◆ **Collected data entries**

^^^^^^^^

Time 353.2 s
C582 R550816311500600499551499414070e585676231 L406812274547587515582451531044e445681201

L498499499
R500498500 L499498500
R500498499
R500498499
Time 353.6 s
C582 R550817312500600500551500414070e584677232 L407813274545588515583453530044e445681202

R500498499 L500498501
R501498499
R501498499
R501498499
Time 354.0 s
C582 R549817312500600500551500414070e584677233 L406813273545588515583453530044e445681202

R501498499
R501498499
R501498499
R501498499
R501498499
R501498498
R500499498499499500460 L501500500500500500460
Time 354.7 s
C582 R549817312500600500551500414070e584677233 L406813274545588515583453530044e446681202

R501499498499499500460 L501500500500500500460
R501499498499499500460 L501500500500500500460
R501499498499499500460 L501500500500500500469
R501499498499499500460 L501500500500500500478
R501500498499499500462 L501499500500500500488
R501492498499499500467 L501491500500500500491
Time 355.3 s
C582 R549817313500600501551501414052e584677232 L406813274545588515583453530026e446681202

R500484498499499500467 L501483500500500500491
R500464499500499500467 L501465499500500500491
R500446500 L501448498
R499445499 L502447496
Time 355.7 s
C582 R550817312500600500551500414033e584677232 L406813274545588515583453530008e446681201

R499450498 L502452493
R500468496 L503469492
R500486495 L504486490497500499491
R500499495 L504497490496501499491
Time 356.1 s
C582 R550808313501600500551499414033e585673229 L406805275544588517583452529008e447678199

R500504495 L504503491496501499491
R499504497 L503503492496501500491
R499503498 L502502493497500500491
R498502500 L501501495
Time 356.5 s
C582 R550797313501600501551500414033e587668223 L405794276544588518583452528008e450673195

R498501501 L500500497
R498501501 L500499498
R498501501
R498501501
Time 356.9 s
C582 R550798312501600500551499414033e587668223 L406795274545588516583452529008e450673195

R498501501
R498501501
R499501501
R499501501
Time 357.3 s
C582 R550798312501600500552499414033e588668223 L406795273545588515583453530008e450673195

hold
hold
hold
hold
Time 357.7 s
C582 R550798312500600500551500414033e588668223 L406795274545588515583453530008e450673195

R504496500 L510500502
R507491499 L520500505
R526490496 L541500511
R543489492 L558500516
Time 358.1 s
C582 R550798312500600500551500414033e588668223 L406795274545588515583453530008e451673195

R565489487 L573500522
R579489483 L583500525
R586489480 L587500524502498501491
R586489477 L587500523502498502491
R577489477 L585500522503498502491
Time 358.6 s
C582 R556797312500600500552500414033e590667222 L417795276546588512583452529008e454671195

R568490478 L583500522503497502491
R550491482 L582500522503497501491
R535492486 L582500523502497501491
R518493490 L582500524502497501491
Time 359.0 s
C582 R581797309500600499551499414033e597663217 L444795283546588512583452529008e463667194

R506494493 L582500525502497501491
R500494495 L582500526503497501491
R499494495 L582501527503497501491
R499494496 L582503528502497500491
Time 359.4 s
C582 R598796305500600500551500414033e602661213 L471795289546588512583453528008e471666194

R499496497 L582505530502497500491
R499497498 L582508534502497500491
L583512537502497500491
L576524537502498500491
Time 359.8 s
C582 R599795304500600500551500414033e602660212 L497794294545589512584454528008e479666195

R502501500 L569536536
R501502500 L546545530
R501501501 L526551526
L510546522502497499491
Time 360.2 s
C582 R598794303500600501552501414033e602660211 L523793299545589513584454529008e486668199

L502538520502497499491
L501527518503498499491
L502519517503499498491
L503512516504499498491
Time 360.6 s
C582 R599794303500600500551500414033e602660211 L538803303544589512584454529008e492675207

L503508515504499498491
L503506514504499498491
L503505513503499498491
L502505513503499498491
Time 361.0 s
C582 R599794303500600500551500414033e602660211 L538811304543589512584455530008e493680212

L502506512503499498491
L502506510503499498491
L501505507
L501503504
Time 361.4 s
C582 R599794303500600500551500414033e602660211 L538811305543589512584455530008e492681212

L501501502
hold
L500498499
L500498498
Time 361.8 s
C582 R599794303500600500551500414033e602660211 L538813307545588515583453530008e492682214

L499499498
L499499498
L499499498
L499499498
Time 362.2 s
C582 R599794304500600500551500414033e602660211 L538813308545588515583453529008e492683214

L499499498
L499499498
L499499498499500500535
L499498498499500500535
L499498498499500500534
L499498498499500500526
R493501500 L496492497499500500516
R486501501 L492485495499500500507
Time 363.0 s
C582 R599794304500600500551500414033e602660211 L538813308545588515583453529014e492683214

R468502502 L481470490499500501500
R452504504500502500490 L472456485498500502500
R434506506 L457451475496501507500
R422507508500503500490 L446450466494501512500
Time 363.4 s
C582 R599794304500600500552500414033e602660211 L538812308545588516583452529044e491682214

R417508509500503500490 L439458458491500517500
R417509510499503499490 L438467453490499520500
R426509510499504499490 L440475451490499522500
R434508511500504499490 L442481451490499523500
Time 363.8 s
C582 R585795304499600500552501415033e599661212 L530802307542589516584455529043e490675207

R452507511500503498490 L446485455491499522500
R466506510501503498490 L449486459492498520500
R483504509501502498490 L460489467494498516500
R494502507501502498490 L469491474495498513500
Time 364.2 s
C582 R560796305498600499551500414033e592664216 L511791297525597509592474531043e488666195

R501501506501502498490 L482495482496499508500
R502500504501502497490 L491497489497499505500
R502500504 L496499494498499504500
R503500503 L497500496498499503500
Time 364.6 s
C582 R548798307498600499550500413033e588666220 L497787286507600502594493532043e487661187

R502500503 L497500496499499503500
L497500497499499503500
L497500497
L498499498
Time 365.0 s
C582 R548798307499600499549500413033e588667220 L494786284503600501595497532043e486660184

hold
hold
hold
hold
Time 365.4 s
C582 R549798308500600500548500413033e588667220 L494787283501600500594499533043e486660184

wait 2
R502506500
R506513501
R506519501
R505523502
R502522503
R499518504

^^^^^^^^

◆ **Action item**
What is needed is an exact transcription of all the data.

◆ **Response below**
Time 353.2 s
C582 R550816311500600499551499414070e585676231 L406812274547587515582451531044e445681201

L498499499
R500498500 L499498500
R500498499
R500498499
Time 353.6 s
C582 R550817312500600500551500414070e584677232 L407813274545588515583453530044e445681202

R500498499 L500498501
R501498499
R501498499
R501498499
Time 354.0 s
C582 R549817312500600500551500414070e584677233 L406813273545588515583453530044e445681202

R501498499
R501498499
R501498499
R501498499
R501498499
R501498498
R500499498499499500460 L501500500500500500460
Time 354.7 s
C582 R549817312500600500551500414070e584677233 L406813274545588515583453530044e446681202

R501499498499499500460 L501500500500500500460
R501499498499499500460 L501500500500500500460
R501499498499499500460 L501500500500500500469
R501499498499499500460 L501500500500500500478
R501500498499499500462 L501499500500500500488
R501492498499499500467 L501491500500500500491
Time 355.3 s
C582 R549817313500600501551501414052e584677232 L406813274545588515583453530026e446681202

R500484498499499500467 L501483500500500500491
R500464499500499500467 L501465499500500500491
R500446500 L501448498
R499445499 L502447496
Time 355.7 s
C582 R550817312500600500551500414033e584677232 L406813274545588515583453530008e446681201

R499450498 L502452493
R500468496 L503469492
R500486495 L504486490497500499491
R500499495 L504497490496501499491
Time 356.1 s
C582 R550808313501600500551499414033e585673229 L406805275544588517583452529008e447678199

R500504495 L504503491496501499491
R499504497 L503503492496501500491
R499503498 L502502493497500500491
R498502500 L501501495
Time 356.5 s
C582 R550797313501600501551500414033e587668223 L405794276544588518583452528008e450673195

R498501501 L500500497
R498501501 L500499498
R498501501
R498501501
Time 356.9 s
C582 R550798312501600500551499414033e587668223 L406795274545588516583452529008e450673195

R498501501
R498501501
R499501501
R499501501
Time 357.3 s
C582 R550798312501600500552499414033e588668223 L406795273545588515583453530008e450673195

hold
hold
hold
hold
Time 357.7 s
C582 R550798312500600500551500414033e588668223 L406795274545588515583453530008e450673195

R504496500 L510500502
R507491499 L520500505
R526490496 L541500511
R543489492 L558500516
Time 358.1 s
C582 R550798312500600500551500414033e588668223 L406795274545588515583453530008e451673195

R565489487 L573500522
R579489483 L583500525
R586489480 L587500524502498501491
R586489477 L587500523502498502491
R577489477 L585500522503498502491
Time 358.6 s
C582 R556797312500600500552500414033e590667222 L417795276546588512583452529008e454671195

R568490478 L583500522503497502491
R550491482 L582500522503497501491
R535492486 L582500523502497501491
R518493490 L582500524502497501491
Time 359.0 s
C582 R581797309500600499551499414033e597663217 L444795283546588512583452529008e463667194

R506494493 L582500525502497501491
R500494495 L582500526503497501491
R499494495 L582501527503497501491
R499494496 L582503528502497500491
Time 359.4 s
C582 R598796305500600500551500414033e602661213 L471795289546588512583453528008e471666194

R499496497 L582505530502497500491
R499497498 L582508534502497500491
L583512537502497500491
L576524537502498500491
Time 359.8 s
C582 R599795304500600500551500414033e602660212 L497794294545589512584454528008e479666195

R502501500 L569536536
R501502500 L546545530
R501501501 L526551526
L510546522502497499491
Time 360.2 s
C582 R598794303500600501552501414033e602660211 L523793299545589513584454529008e486668199

L502538520502497499491
L501527518503498499491
L502519517503499498491
L503512516504499498491
Time 360.6 s
C582 R599794303500600500551500414033e602660211 L538803303544589512584454529008e492675207

L503508515504499498491
L503506514504499498491
L503505513503499498491
L502505513503499498491
Time 361.0 s
C582 R599794303500600500551500414033e602660211 L538811304543589512584455530008e493680212

L502506512503499498491
L502506510503499498491
L501505507
L501503504
Time 361.4 s
C582 R599794303500600500551500414033e602660211 L538811305543589512584455530008e492681212

L501501502
hold
L500498499
L500498498
Time 361.8 s
C582 R599794303500600500551500414033e602660211 L538813307545588515583453530008e492682214

L499499498
L499499498
L499499498
L499499498
Time 362.2 s
C582 R599794304500600500551500414033e602660211 L538813308545588515583453529008e492683214

L499499498
L499499498
L499499498499500500535
L499498498499500500535
L499498498499500500534
L499498498499500500526
R493501500 L496492497499500500516
R486501501 L492485495499500500507
Time 363.0 s
C582 R599794304500600500551500414033e602660211 L538813308545588515583453529014e492683214

R468502502 L481470490499500501500
R452504504500502500490 L472456485498500502500
R434506506 L457451475496501507500
R422507508500503500490 L446450466494501512500
Time 363.4 s
C582 R599794304500600500552500414033e602660211 L538812308545588516583452529044e491682214

R417508509500503500490 L439458458491500517500
R417509510499503499490 L438467453490499520500
R426509510499504499490 L440475451490499522500
R434508511500504499490 L442481451490499523500
Time 363.8 s
C582 R585795304499600500552501415033e599661212 L530802307542589516584455529043e490675207

R452507511500503498490 L446485455491499522500
R466506510501503498490 L449486459492498520500
R483504509501502498490 L460489467494498516500
R494502507501502498490 L469491474495498513500
Time 364.2 s
C582 R560796305498600499551500414033e592664216 L511791297525597509592474531043e488666195

R501501506501502498490 L482495482496499508500
R502500504501502497490 L491497489497499505500
R502500504 L496499494498499504500
R503500503 L497500496498499503500
Time 364.6 s
C582 R548798307498600499550500413033e588666220 L497787286507600502594493532043e487661187

R502500503 L497500496499499503500
L497500497499499503500
L497500497
L498499498
Time 365.0 s
C582 R548798307499600499549500413033e588667220 L494786284503600501595497532043e486660184

hold
hold
hold
hold
Time 365.4 s
C582 R549798308500600500548500413033e588667220 L494787283501600500594499533043e486660184

wait 2
R502506500
R506513501
R506519501
R505523502
R502522503
R499518504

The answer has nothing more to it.